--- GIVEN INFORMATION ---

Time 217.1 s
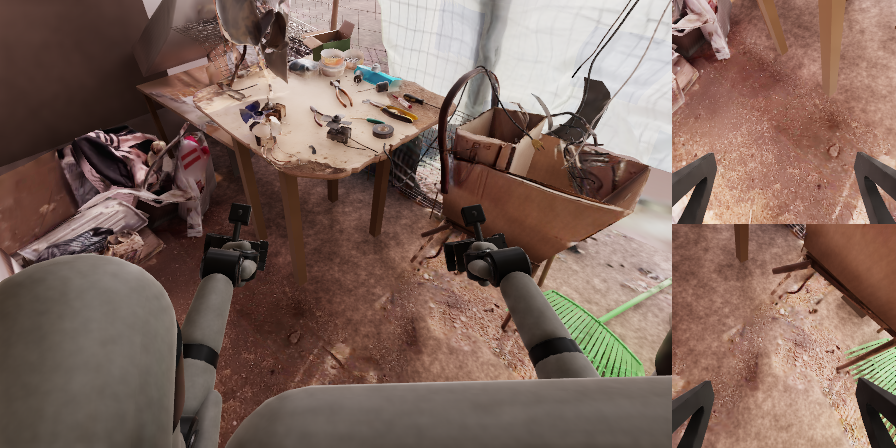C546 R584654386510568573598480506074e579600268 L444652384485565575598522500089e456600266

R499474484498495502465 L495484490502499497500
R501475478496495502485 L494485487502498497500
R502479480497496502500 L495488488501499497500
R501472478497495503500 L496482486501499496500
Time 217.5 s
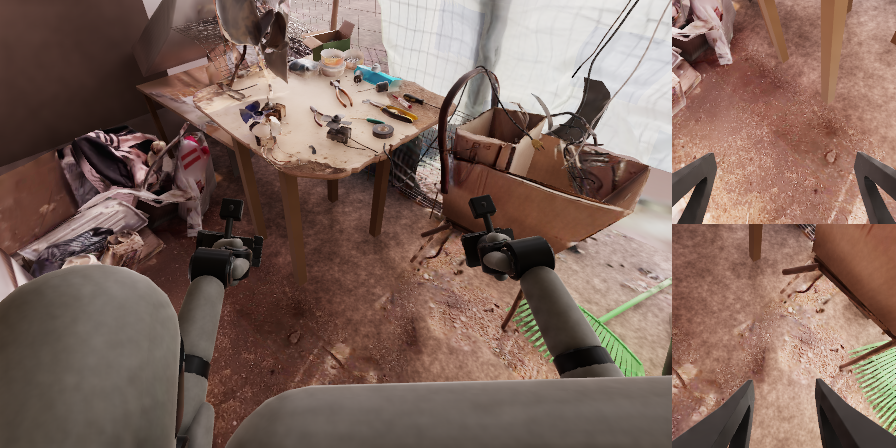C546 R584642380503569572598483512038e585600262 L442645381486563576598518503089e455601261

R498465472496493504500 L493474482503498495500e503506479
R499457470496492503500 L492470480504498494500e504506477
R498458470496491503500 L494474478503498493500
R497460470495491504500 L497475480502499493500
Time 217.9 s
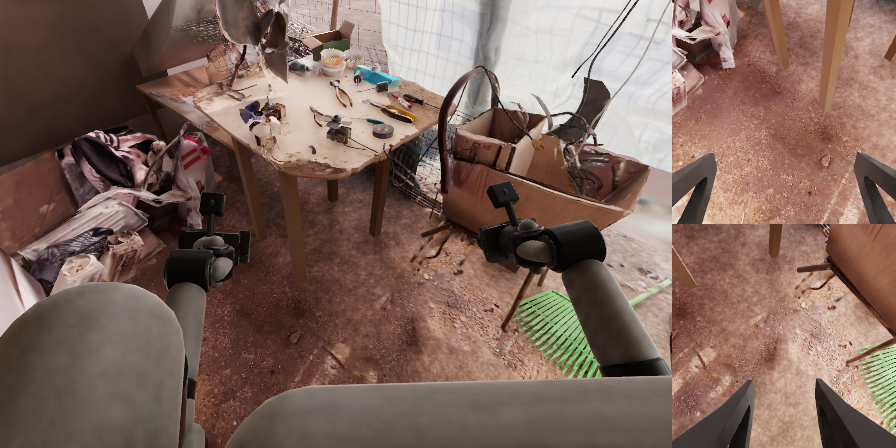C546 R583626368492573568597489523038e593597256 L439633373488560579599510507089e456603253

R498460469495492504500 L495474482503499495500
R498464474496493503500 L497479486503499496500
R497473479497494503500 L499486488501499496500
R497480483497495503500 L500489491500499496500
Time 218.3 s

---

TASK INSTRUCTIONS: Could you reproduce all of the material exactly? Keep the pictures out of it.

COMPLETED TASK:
Time 217.1 s
C546 R584654386510568573598480506074e579600268 L444652384485565575598522500089e456600266

R499474484498495502465 L495484490502499497500
R501475478496495502485 L494485487502498497500
R502479480497496502500 L495488488501499497500
R501472478497495503500 L496482486501499496500
Time 217.5 s
C546 R584642380503569572598483512038e585600262 L442645381486563576598518503089e455601261

R498465472496493504500 L493474482503498495500e503506479
R499457470496492503500 L492470480504498494500e504506477
R498458470496491503500 L494474478503498493500
R497460470495491504500 L497475480502499493500
Time 217.9 s
C546 R583626368492573568597489523038e593597256 L439633373488560579599510507089e456603253

R498460469495492504500 L495474482503499495500
R498464474496493503500 L497479486503499496500
R497473479497494503500 L499486488501499496500
R497480483497495503500 L500489491500499496500
Time 218.3 s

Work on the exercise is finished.